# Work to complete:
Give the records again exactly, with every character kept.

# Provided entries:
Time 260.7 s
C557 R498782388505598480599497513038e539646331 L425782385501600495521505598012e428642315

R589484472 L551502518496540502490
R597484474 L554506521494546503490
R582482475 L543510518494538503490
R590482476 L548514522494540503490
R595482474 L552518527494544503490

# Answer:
Time 260.7 s
C557 R498782388505598480599497513038e539646331 L425782385501600495521505598012e428642315

R589484472 L551502518496540502490
R597484474 L554506521494546503490
R582482475 L543510518494538503490
R590482476 L548514522494540503490
R595482474 L552518527494544503490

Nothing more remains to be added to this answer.